Numerous stories were published regarding members of the public unable to purchase groceries, pay bills and in some cases complete on the purchase of real estate.
 
Bank staff located in the branches were requested to work Sunday in an attempt to assist its impacted customers, providing cash advances in some cases.
 
Five days after the event the media was still publishing stories. The bank is promising to pay any costs incurred, work with various agencies to ensure none of its customers are black listed and eventually some form of compensation may also be forth-coming.
 
The full cost of this 'disaster' has yet to be established, let alone the damage to the level of customer confidence and ultimately the credibility of the bank. Some members of staff will loose their jobs as shareholders seek some form of justice.
 
So when you are trying to convince members of staff and suppliers of the merits of ITIL Change Management and the inclusion of a post implementation 'verification plan' then this current day example may just help to focus the mind.
 
 
 

4 VISITOR COMMENTS

2012-08-11 by "tonuttyme"

If an organisation handles 600 changes in a week, is a post implementation review for all changes possible?
Reply on 2012-11-13
(from shirad_s)

It depends based on what are the changes. Are these SW, HW, policies, configurations, a combination of all and other things ... etc?

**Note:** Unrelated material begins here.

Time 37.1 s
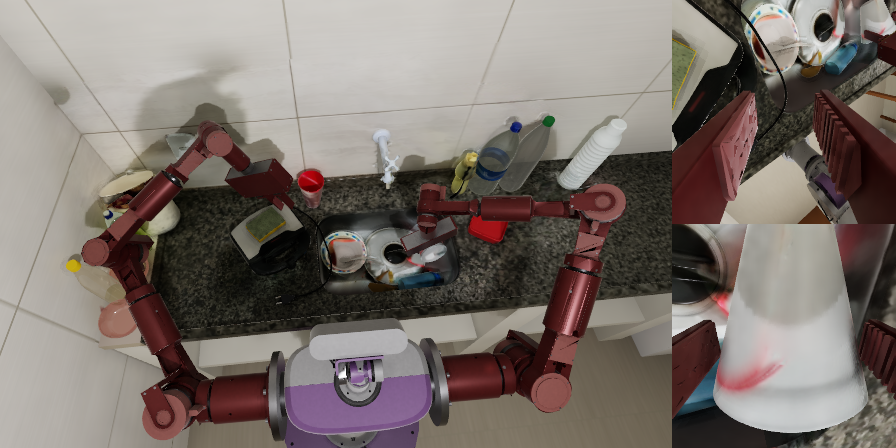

All in all, it is possible with the following conditions:

1. You have a mirror of the production environment, or one that is fairly close to that, to test and rollback if any problem occurs

2. Prioritize the changes and deploy them and their dependencies in point 1 in a planned manner. Best is that you don't deploy all of the changes together as they might break the system and you won't be able to easily and quickly detect what caused this to raise a problem incident. So deploying one a time, or a group of changes that are guaranteed not to conflict (with minimal to no risk#, is the best approach, and this also allows you to distribute testing for the confirmed changes

3. Work with the project managers to develop a comprehensive test plan and schedule testing in a timely manner and in parallel to the daily and continuous existing changes

4. Allocate the right resources that comprehend the business and technical side, so they'd understand the purpose of the test and run it with no gaps

5. Review the results through reporting, and adjust changes where necessary #This is iterative)

6. Plan the deployment of the confirmed changes, and ensure you have a rollback plan, i.e., the change might fail due to a high bandwidth in the production environment compared to the one for testing. So some tweaking might be needed to support more processing, multithreading ... etc, for example in a SW component.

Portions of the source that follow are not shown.